China, facing ongoing Western pressure to improve its widely criticized human rights record, says it is drafting a new “action plan” aimed at expanding democracy and strengthening the rule of law.
The official Xinhua news agency, quoting State Council information chief Wang Chen, says the new plan announced Wednesday will set forth “comprehensive and systematic” human rights goals as well as procedures for achieving those objectives.
Xinhua says the blueprint will be developed and supervised jointly by the Ministry of Foreign Affairs and the State Council Information Office.
China is regularly criticized for what Western governments say is its strict, authoritarian control over free speech, religion and political activity – key tenets of Western human rights theory and practice.
For its part, Beijing generally defines human rights in terms of improving living conditions for its 1.3 billion people, and says its record in providing food, housing and broad economic growth to the Chinese public is measurable and significant.
The 2012-2015 plan announced Wednesday is the second document of its kind. Under its 2009-2010 plan, State Council chief Wang touted China's abolition of the death penalty for 13 types of economic crimes, and improvements in education and political rights for women, children, the elderly and ethnic minorities,
But he also conceded Wednesday that China's national development remains “significantly unbalanced and uncoordinated,” and attributes those difficulties to wide gaps in income distribution, inflation, food safety problems and “unevenly distributed educational and medical resources.”

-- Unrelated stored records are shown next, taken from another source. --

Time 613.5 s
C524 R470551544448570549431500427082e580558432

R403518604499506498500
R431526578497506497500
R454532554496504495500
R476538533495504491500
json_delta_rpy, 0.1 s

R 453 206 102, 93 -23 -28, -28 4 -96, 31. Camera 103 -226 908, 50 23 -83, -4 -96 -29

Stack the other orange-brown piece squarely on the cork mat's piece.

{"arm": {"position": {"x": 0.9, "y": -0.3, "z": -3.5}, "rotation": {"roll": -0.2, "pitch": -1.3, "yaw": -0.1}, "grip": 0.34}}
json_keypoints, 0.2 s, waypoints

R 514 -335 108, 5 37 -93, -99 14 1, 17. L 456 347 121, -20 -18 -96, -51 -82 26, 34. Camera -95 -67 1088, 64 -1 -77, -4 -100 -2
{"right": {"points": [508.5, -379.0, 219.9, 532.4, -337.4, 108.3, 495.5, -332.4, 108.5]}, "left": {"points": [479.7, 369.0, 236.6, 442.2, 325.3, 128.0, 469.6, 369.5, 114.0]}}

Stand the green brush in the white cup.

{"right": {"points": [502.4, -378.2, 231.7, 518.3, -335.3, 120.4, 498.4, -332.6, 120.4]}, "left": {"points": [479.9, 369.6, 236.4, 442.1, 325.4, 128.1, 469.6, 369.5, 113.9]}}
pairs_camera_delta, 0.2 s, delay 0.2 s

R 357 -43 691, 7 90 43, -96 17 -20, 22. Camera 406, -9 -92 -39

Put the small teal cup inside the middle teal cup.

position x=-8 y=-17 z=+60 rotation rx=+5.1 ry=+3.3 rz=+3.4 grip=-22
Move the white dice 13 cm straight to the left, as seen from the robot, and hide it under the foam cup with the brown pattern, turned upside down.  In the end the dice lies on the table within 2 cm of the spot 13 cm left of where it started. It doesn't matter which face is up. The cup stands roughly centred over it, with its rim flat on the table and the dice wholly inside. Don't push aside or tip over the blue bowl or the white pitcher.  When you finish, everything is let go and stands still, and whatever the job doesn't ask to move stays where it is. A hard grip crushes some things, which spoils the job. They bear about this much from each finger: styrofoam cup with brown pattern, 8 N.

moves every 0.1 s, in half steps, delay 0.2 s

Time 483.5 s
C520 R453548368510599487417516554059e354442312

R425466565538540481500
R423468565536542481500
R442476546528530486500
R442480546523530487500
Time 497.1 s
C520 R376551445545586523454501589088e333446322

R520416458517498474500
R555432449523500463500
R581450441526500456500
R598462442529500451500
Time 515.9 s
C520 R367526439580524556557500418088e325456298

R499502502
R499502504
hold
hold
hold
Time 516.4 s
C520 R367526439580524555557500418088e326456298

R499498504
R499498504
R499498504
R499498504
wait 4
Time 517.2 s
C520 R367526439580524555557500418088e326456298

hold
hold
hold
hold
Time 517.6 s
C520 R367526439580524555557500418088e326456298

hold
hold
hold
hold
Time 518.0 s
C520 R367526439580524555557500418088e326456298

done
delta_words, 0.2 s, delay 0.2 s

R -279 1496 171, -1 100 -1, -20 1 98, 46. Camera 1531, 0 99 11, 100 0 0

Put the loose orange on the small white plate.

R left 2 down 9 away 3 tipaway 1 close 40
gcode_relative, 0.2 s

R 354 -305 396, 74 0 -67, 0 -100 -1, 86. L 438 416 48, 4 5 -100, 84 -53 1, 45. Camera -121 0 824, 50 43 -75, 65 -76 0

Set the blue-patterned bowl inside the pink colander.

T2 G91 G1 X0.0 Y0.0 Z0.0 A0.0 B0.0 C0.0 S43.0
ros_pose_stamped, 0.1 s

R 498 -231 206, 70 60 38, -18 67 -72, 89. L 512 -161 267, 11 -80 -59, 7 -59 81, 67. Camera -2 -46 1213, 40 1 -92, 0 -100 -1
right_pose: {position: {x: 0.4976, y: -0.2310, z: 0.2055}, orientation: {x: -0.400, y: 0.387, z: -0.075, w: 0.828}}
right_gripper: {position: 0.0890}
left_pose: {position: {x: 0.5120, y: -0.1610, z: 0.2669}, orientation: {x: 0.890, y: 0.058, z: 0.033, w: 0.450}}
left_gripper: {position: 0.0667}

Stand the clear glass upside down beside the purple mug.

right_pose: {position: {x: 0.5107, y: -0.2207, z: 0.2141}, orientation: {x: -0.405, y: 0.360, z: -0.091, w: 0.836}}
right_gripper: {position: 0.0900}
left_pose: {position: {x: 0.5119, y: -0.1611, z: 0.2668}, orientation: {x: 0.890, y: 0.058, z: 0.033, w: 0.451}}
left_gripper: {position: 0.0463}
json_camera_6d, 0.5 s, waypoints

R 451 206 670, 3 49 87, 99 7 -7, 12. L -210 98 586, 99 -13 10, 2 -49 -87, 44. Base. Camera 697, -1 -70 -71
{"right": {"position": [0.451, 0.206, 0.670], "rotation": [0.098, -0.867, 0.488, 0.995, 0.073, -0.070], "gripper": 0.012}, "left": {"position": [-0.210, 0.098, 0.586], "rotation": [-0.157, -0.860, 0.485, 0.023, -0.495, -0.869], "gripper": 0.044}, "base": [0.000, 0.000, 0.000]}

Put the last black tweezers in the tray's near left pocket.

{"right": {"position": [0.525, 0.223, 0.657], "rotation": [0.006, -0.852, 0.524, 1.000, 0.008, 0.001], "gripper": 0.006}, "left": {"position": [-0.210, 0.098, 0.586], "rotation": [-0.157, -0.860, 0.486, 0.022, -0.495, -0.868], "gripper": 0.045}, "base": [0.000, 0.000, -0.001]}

Additionally, Wang pointed to increased social conflicts spawned by “illegal land requisitioning,” and says China, in his words, “has a long way to go” before its citizens are found “fully enjoying human rights.”
Wednesday's commentary omits any reference to Beijing's recent crackdown on human rights lawyers, activists and journalists in key Chinese cities. Scores of dissidents have been rounded up and detained, in what Western analysts say is a government push to head off public protests like those that gripped parts of North Africa and the Middle East earlier this year.